Netflix限定のアルフォンソ・キュアロン監督の「ローマ」、評判どおりものすごく良かった。主人公は、メキシコ市内のローマ地区にある中流家庭で働くメキシコ人のメイド、クレオ。
舞台は政治的混乱に揺れる1970年代のメキシコ。「ちゃんと犬のフンの掃除をしなさい!」とか怒られながら頑張って働いているが、雇用主は優しく、子供たちはクレオのことをお姉さんみたいに慕っている。忙しい毎日にも休みがある。休日には家政婦仲間とダブルデートをして、映画を見に行く。クレオにはフェルミンというボーイフレンドがいる。ちょっと危ない感じのとてもハンサムな若者だ。

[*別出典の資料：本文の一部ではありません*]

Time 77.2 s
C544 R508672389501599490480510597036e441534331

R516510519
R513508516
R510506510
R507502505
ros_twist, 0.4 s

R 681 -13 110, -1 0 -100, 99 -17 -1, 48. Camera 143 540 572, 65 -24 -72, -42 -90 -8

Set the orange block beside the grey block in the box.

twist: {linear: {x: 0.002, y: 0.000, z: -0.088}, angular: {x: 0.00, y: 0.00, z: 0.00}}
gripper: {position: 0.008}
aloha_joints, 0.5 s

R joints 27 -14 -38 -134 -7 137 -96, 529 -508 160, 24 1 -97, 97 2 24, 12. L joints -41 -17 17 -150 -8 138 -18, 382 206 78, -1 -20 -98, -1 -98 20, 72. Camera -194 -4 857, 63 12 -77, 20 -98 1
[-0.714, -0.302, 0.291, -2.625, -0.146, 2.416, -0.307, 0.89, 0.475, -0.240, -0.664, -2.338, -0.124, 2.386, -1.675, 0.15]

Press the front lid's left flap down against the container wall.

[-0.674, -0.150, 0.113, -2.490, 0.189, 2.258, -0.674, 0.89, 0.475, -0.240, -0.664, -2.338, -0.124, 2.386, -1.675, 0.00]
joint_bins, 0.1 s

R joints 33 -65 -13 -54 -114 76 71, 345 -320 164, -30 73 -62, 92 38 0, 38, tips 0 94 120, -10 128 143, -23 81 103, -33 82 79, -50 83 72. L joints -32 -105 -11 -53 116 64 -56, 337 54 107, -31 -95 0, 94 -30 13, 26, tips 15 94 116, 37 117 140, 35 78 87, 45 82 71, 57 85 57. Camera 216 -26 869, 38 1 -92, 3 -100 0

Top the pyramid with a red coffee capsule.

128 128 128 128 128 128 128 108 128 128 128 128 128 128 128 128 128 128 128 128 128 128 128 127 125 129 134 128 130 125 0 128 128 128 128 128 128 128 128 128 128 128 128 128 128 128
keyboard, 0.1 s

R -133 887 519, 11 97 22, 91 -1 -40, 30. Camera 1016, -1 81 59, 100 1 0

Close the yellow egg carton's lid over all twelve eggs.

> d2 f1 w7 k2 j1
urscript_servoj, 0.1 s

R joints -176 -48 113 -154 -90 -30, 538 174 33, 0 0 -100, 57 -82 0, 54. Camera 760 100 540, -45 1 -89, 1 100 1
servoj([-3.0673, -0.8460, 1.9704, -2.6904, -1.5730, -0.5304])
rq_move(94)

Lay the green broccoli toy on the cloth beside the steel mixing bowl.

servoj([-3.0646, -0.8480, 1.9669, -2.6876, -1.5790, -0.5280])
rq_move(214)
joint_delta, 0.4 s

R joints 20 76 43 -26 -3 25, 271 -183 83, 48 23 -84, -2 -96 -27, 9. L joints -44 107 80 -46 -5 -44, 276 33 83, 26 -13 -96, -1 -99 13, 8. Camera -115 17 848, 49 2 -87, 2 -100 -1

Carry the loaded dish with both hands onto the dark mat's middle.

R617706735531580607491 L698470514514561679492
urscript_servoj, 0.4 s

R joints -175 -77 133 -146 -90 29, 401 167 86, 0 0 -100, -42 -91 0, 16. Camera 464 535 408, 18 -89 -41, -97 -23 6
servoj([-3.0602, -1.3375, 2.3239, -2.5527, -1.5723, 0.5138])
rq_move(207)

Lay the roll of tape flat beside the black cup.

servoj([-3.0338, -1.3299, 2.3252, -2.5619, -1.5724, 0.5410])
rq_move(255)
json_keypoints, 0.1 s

映画は彼らの日常をものすごく淡々と描く。クレオは寝転んでいるこどもに聞く。
「何をしているの?」
こどもは答える。
「死んだフリだよ」
クレオはこどもの横に横たわる。こどもがクレオに尋ねる。
「何をしてるの?」
クレオは答える。
「死んだフリよ。死んだフリも、なかなかいいわね」
何気ない日常の一コマが心に深く刻まれる。
そんな中、まるで澄み切った水に墨汁が落ちるように様々な出来事が差し込まれてくる。メキシコであった、警官がデモ隊と学生を虐殺した「トラテロルコ事件」みたいに全く知らなかったことも知ることができる。
クレオはいつもすごく静かだ。どんなに動揺することがあっても石のように表情を変えない。そんな彼女がラストシーンにその表情を変える。その瞬間に涙があふれる。映画のトーンは始終淡々としていて、まったく何気ない風景ばかりで、なのに一瞬一瞬が心に染み渡る、素晴らしい映画だった。
フェリーニやロッセリーニを心から思い出した。彼らが蘇り、またメガホンを取ったようだった。こんな映画が今も作れるんだ。本当にスゴイと思った。ヌーヴェルヴァーグとかネオレアリズモがこの2018年でも作れる。なんという希望。ショートバージョンもあるみたいですが絶対にフルバージョンのほうがいいと思います。135分あります。
たしかに映画館でみたかったけど、この映画を作ってくれて、netflixありがとう。